Sem cair na tentação de fazer uma alegoria sobre o Poder Judiciário, "Em Nome da Lei" sabe seu tamanho e sua vocação: quer ser espetáculo, delineado à moda clássica, num formato de gênero (o policial), temperado pelo Sazon autoral de seu realizador. Diretor de uma espécie de Scarface da Baixada Fluminense, "O Homem da Capa Preta" (1986), Rezende fala com recorrência de homens épicos que se encontram diante de um turbilhão histórico, como foram Antônio Conselheiro em "Guerra de Canudos" (1997), o Barão de Mauá em "O Imperador e o Rei" (1999) e o bandido Professor do brilhante "Salve Geral!" (2009).
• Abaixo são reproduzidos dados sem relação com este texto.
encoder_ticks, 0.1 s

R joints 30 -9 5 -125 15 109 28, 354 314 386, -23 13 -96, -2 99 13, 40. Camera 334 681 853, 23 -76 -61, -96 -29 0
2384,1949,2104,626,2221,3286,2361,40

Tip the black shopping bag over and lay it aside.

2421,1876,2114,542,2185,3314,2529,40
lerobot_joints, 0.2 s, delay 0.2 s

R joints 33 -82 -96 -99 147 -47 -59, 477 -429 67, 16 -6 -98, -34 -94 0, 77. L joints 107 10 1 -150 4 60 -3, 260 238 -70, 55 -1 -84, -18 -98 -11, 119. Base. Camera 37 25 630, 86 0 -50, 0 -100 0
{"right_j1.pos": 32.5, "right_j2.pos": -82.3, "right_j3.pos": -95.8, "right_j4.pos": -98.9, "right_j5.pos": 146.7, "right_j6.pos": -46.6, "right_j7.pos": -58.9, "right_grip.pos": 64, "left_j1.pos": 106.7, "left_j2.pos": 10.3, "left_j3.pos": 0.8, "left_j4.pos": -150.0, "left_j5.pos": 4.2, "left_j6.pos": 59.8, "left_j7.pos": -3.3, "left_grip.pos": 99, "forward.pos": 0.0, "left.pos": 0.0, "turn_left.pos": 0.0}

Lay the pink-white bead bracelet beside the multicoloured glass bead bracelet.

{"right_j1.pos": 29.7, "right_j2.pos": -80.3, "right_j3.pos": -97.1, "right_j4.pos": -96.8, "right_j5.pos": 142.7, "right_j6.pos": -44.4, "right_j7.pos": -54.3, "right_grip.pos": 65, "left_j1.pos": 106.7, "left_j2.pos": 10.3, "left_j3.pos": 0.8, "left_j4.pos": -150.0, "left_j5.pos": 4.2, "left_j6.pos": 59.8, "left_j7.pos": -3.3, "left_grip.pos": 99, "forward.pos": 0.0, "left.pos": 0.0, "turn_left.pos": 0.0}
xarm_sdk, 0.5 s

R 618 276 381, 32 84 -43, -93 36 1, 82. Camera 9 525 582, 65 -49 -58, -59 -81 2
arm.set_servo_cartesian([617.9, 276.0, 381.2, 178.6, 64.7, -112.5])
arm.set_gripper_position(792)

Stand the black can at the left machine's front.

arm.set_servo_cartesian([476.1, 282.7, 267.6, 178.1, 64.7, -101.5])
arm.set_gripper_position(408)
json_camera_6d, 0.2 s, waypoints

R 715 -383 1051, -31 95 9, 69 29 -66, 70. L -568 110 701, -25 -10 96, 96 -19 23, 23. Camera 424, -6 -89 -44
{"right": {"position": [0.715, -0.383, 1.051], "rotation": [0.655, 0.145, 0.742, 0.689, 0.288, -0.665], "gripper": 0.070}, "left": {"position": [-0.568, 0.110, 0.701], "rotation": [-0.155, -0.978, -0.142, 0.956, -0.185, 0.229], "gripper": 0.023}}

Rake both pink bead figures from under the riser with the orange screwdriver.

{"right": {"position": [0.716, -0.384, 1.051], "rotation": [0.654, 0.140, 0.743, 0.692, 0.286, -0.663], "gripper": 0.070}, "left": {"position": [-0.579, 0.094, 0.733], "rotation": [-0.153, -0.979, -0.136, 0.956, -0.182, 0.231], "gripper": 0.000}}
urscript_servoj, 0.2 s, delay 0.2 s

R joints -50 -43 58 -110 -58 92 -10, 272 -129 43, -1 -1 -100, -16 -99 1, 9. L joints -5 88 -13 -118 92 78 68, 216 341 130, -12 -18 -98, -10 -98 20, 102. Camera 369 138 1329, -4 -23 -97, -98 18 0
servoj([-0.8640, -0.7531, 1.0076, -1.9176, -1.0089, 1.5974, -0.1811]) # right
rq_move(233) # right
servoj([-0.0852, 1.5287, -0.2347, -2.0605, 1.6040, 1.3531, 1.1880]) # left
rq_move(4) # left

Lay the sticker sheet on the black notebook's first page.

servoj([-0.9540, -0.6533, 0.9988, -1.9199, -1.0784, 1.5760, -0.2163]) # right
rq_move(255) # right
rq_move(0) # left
Com a psiquê à flor da pele, Vítor não chega a ser épico, mas traz em si um peso mítico à la Hércules de ter uma série de trabalhos para resolver por imposição de um Zeus chamado Corrupção. Gómez é seu Leão da Neméia, com a fúria de Chico Diaz nas presas escancaradas. O fardo heróico em suas costas pesa. Mas nos contagia, pela adrenalina, numa escrita fílmica dada na montagem de Maria Rezende. Tem um delegado que é capacho de Gómez na trama, Rubens, e ele foi confiado ao Wilson Grey do cinema brasileiro contemporâneo, o ótimo Roney Villela, sempre perfeito nas pontas que lhe reservam com sua máscara trágica e seu poder de traduzir a canalhice institucionalizada. Que a projeção desta madruga seja um réquiem para Eduardo Galvão, que está impecável em cena.